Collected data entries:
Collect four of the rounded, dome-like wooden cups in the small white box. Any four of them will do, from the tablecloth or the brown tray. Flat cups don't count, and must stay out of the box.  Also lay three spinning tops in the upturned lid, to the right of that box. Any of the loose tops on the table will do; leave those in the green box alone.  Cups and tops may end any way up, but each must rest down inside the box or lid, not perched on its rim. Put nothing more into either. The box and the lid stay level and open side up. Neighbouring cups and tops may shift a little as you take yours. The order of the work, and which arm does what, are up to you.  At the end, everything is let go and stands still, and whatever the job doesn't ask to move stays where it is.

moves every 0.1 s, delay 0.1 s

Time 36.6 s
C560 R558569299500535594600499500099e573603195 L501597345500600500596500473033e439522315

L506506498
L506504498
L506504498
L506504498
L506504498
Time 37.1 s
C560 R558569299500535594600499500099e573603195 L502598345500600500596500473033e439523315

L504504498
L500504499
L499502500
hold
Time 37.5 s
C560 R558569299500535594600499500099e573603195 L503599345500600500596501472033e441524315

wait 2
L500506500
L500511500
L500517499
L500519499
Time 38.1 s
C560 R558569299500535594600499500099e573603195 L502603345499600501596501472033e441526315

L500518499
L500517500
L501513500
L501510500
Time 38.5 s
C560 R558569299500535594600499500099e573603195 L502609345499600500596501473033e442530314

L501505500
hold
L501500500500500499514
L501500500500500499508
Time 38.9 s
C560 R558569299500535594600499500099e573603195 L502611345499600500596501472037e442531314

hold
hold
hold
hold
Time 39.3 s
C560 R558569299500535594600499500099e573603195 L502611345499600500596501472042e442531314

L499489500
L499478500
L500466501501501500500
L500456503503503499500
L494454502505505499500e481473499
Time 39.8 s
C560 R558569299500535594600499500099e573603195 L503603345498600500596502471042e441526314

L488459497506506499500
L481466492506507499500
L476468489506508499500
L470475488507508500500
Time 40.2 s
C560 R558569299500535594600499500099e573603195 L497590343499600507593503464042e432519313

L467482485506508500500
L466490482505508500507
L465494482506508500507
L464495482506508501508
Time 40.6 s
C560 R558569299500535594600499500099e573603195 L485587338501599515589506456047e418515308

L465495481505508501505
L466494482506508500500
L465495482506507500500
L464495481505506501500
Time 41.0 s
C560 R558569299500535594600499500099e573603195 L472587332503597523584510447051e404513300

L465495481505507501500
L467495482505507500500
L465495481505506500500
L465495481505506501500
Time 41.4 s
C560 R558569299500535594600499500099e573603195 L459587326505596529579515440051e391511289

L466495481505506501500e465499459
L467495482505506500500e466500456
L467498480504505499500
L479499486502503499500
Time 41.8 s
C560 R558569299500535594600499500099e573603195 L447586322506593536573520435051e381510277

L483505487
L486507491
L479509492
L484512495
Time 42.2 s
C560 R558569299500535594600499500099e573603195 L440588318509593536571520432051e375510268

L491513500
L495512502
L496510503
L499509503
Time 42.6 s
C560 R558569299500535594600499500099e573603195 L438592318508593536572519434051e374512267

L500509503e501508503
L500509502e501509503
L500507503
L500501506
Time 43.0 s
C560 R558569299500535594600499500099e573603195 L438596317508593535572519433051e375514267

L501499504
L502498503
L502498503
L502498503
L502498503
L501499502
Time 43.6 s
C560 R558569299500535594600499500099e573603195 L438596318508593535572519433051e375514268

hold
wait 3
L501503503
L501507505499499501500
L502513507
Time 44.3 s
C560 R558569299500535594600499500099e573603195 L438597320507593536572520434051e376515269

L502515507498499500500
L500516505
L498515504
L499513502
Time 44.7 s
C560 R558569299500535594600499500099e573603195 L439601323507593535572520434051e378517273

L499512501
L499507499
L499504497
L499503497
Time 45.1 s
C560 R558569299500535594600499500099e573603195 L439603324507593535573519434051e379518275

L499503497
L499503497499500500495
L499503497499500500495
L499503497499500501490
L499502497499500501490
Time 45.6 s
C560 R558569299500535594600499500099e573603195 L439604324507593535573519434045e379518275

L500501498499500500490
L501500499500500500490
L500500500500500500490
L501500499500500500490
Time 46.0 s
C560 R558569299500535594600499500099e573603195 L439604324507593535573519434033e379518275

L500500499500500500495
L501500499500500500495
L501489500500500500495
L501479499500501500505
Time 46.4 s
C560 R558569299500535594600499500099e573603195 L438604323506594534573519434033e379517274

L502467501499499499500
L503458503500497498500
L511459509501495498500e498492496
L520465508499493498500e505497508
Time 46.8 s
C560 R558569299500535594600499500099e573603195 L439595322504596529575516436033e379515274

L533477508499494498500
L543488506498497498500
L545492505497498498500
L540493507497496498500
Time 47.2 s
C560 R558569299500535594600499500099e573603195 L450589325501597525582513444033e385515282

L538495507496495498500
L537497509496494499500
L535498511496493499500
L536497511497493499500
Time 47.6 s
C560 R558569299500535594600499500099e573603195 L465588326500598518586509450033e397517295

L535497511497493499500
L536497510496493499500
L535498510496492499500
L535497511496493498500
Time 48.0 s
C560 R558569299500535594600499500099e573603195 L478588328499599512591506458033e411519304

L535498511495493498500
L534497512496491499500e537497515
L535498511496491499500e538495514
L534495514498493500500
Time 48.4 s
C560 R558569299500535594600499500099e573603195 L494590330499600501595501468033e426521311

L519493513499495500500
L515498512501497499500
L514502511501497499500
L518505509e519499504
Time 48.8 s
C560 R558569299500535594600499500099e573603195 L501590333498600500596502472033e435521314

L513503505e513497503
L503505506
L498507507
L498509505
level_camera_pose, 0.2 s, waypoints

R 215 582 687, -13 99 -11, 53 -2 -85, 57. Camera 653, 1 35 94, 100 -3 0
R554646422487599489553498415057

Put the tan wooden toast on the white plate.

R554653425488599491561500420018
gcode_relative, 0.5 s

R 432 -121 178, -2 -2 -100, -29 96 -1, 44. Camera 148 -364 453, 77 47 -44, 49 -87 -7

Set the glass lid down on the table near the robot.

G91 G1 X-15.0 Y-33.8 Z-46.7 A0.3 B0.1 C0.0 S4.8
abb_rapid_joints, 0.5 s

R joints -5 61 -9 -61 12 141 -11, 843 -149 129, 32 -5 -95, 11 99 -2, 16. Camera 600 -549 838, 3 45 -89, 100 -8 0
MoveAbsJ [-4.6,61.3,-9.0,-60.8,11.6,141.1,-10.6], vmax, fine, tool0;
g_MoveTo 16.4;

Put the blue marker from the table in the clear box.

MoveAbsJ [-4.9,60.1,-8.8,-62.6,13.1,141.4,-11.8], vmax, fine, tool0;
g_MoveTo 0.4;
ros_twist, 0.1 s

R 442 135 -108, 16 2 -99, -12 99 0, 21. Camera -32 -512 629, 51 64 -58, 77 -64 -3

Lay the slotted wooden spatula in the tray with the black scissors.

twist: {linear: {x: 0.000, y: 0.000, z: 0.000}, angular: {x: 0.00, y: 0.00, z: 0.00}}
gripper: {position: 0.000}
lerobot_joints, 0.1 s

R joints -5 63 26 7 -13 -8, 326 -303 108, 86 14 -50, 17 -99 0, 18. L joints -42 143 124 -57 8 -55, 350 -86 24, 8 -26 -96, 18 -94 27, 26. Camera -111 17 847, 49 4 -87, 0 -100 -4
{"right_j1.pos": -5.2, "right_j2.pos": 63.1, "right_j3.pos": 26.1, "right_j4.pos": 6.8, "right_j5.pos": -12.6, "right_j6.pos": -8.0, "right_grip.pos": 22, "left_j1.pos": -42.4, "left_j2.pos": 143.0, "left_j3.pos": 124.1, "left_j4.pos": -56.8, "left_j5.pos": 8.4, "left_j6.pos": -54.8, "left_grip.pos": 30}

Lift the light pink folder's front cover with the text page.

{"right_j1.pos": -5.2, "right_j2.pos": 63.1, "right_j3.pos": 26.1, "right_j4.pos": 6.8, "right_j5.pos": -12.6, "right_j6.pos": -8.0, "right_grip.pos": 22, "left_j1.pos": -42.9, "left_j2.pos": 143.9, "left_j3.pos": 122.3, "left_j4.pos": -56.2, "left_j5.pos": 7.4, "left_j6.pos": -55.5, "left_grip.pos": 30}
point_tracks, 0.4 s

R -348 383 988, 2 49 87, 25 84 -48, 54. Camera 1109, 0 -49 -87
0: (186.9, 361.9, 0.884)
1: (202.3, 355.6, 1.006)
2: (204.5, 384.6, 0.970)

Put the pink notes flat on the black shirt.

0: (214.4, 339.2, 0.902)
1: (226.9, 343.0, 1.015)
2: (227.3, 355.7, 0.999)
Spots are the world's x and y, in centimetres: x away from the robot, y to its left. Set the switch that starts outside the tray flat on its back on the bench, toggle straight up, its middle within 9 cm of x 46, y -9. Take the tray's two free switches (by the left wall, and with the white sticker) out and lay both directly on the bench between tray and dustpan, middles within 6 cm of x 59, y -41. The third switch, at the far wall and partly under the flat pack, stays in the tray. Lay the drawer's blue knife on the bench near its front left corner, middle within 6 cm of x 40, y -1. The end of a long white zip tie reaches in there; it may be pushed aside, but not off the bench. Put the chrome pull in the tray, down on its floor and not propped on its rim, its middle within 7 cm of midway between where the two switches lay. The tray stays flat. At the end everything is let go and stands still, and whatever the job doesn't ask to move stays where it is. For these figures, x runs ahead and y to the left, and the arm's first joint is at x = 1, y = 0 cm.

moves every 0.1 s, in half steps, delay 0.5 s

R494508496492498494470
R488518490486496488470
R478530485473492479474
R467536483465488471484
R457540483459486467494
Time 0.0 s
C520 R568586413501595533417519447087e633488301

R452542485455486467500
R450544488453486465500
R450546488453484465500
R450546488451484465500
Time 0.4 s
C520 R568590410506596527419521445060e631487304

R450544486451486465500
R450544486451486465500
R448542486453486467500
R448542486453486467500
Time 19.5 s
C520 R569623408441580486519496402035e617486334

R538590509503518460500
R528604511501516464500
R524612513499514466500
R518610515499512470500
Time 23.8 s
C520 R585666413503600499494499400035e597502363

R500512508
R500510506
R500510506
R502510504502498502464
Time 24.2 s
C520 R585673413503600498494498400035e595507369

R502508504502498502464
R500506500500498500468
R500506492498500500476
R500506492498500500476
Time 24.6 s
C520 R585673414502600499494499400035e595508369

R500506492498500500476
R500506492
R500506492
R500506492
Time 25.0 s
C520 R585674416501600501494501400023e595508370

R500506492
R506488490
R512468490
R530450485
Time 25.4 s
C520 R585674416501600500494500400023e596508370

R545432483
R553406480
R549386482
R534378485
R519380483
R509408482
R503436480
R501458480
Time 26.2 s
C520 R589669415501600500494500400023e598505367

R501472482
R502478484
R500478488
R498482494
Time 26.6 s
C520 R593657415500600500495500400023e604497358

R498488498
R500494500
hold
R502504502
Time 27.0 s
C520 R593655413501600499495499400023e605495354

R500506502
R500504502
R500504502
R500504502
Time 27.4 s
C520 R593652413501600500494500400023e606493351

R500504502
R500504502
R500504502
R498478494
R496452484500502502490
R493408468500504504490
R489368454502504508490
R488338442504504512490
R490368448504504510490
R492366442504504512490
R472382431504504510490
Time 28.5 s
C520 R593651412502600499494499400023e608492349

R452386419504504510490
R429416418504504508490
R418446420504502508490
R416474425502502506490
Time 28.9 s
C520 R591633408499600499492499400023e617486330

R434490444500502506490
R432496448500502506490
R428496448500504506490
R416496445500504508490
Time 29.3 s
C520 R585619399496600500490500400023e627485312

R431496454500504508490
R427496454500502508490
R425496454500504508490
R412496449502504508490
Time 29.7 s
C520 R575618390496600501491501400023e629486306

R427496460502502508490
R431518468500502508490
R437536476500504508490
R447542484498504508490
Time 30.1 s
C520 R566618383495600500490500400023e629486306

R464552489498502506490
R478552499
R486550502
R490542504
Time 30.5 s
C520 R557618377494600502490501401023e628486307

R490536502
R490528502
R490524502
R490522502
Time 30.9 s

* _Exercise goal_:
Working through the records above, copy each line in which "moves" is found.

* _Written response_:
moves every 0.1 s, delay 0.1 s
moves every 0.1 s, in half steps, delay 0.5 s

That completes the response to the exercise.